9. Backup and Disaster Recovery

Protecting application data is one of the fundamental purposes of any storage system. Whether an application is cloud native, 12 factor, a microservice, or any other architecture, the application data still needs to be protected.

NetApp’s storage platforms provide data protection and recoverability options which vary based on recovery time and acceptable data loss requirements. Trident can provision volumes which can take advantage of some of these features, however, a full data protection and recovery strategy should be evaluated for each application with a persistence requirement.

9.1. Backing Up Kubernetes and Trident’s state

Trident v19.07 and beyond will now utilize Kubernetes CRDs to store and manage its state. As a result, Trident will store its metadata in the Kubernetes cluster’s etcd database. All Kubernetes objects are stored in the cluster’s etcd. Periodically backing up the etcd cluster data is important to recover Kubernetes clusters under disaster scenarios.

This example provides a sample workflow to create etcd snapshots on a Kubernetes cluster using etcdctl.

9.1.1. etcdctl snapshot backup

The command etcdctl snapshot save enables us to take a point-in-time snapshot of the etcd cluster.

sudo docker run --rm -v /backup:/backup \
 --network host \
 -v /etc/kubernetes/pki/etcd:/etc/kubernetes/pki/etcd \
 --env ETCDCTL_API=3 \
 k8s.gcr.io/etcd-amd64:3.2.18 \
 etcdctl --endpoints=https://127.0.0.1:2379 \
 --cacert=/etc/kubernetes/pki/etcd/ca.crt \
 --cert=/etc/kubernetes/pki/etcd/healthcheck-client.crt \
 --key=/etc/kubernetes/pki/etcd/healthcheck-client.key \
 snapshot save /backup/etcd-snapshot.db

This command creates an etcd snapshot by spinning up an etcd container and saves it in the /backup directory.

9.1.2. etcdctl snapshot restore

In the event of a disaster, it is possible to spin up a Kubernetes cluster using the etcd snapshots. Use the etcdctl snapshot restore command to restore a specific snapshot taken to the /var/lib/etcd folder. After restoring, confirm if the /var/lib/etcd folder has been populated with the member folder. The following is an example of etcdctl snapshot restore command.

# etcdctl snapshot restore '/backup/etcd-snapshot-latest.db' ; mv /default.etcd/member/ /var/lib/etcd/

Before you initialize the Kubernetes cluster, copy all the necessary certificates. Create the cluster with the --ignore-preflight-errors=DirAvailable--var-lib-etcd flag. After the cluster comes up make sure that the kube-system pods have started. Use the kubectl get crd command to verify if the custom resources created by Trident are present and retrieve Trident objects to make sure that all the data is available.

9.2. ONTAP Snapshots

The following sections talk in general about how ONTAP Snapshot technology can be used to take backups of the volume and how these snapshots can be restored. Snapshots play an important role by providing point-in-time recovery options for application data. However, snapshots are not backups by themselves, they will not protect against storage system failure or other catastrophes. But, they are a convenient, quick, and easy way to recover data in most scenarios.

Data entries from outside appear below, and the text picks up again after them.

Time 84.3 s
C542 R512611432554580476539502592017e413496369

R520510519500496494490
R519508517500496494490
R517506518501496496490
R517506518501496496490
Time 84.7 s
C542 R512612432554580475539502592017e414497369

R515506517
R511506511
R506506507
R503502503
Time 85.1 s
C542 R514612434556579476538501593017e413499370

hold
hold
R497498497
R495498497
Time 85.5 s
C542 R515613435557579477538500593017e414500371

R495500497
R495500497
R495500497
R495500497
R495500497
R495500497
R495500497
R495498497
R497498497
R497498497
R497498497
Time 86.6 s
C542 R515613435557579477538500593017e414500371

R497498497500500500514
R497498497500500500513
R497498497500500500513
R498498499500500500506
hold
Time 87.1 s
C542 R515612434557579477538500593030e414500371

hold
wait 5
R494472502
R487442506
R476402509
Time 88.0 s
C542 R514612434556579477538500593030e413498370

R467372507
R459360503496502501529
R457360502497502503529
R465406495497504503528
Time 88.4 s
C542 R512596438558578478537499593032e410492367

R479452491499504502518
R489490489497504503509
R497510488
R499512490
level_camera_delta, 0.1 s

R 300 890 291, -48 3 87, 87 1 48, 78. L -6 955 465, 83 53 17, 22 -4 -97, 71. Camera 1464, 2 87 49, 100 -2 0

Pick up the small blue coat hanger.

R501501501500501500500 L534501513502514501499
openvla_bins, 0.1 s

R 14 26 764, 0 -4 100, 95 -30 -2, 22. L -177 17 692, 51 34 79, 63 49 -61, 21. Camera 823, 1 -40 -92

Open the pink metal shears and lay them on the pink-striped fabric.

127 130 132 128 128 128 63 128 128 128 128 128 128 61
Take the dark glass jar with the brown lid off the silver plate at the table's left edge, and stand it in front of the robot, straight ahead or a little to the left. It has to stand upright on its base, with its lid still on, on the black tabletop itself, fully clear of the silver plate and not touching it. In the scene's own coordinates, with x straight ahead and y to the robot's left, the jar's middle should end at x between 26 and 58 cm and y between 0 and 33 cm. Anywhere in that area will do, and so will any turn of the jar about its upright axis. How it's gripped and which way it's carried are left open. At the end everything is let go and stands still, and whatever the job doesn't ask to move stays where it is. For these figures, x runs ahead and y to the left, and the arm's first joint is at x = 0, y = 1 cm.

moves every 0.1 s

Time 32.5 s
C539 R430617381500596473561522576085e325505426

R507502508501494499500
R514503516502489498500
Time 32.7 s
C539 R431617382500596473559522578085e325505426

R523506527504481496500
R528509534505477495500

9.2.1. Using ONTAP snapshots with containers

If the snapshot policy has not been defined in the backend, it defaults to using the none policy. This results in ONTAP taking no automatic snapshots. However, the storage administrator can take manual snapshots or change the snapshot policy via the ONTAP management interface. This will not affect Trident operation.

The snapshot directory is hidden by default. This helps facilitate maximum compatibility of volumes provisioned using the ontap-nas and ontap-nas-economy drivers.

9.2.2. Accessing the snapshot directory

Enable the .snapshot directory when using the ontap-nas and ontap-nas-economy drivers to allow applications to recover data from snapshots directly.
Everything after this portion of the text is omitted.